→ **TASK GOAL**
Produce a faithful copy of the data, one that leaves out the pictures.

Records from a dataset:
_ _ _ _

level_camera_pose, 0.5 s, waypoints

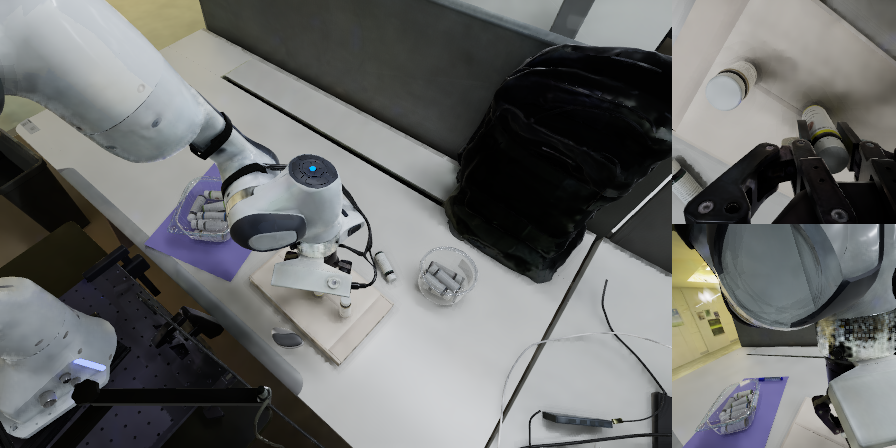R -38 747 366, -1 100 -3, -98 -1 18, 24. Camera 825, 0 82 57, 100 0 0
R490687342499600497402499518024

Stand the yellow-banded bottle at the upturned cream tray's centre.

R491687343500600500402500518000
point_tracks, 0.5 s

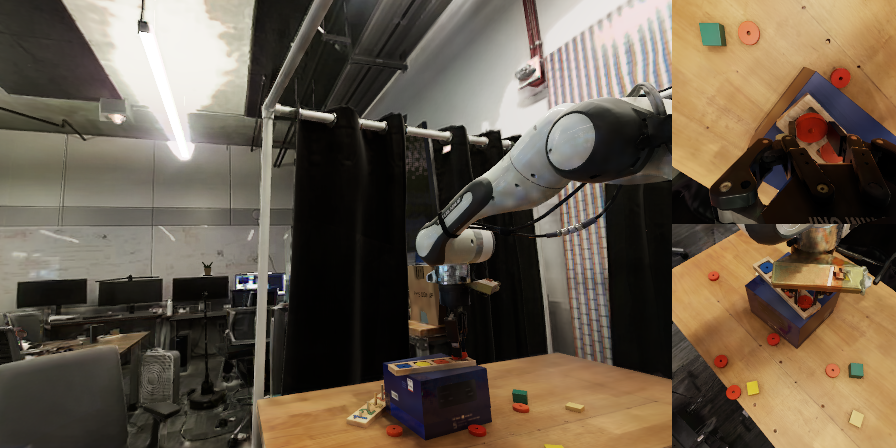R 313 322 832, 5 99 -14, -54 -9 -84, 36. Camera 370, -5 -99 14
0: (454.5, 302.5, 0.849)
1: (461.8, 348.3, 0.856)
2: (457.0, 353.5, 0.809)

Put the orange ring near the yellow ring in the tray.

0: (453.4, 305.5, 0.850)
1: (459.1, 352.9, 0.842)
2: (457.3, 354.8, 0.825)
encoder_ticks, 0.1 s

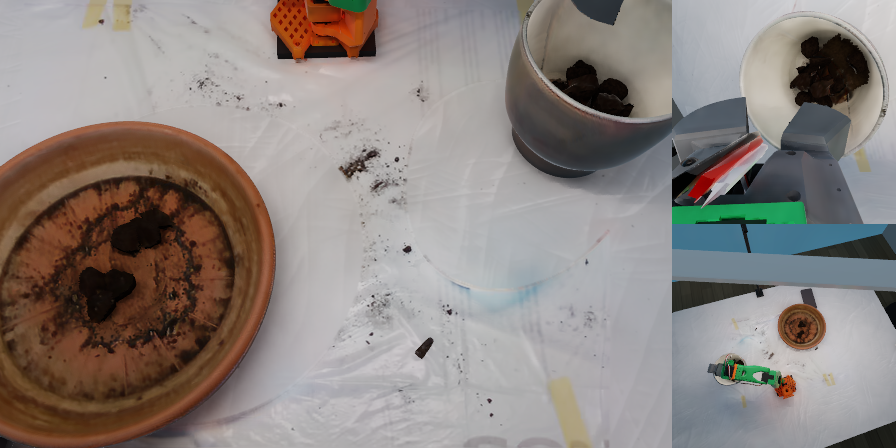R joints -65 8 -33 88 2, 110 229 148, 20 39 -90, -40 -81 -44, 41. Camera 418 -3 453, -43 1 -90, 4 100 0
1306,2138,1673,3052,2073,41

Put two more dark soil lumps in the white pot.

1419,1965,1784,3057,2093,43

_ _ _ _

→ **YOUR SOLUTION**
level_camera_pose, 0.5 s, waypoints

R -38 747 366, -1 100 -3, -98 -1 18, 24. Camera 825, 0 82 57, 100 0 0
R490687342499600497402499518024

Stand the yellow-banded bottle at the upturned cream tray's centre.

R491687343500600500402500518000
point_tracks, 0.5 s

R 313 322 832, 5 99 -14, -54 -9 -84, 36. Camera 370, -5 -99 14
0: (454.5, 302.5, 0.849)
1: (461.8, 348.3, 0.856)
2: (457.0, 353.5, 0.809)

Put the orange ring near the yellow ring in the tray.

0: (453.4, 305.5, 0.850)
1: (459.1, 352.9, 0.842)
2: (457.3, 354.8, 0.825)
encoder_ticks, 0.1 s

R joints -65 8 -33 88 2, 110 229 148, 20 39 -90, -40 -81 -44, 41. Camera 418 -3 453, -43 1 -90, 4 100 0
1306,2138,1673,3052,2073,41

Put two more dark soil lumps in the white pot.

1419,1965,1784,3057,2093,43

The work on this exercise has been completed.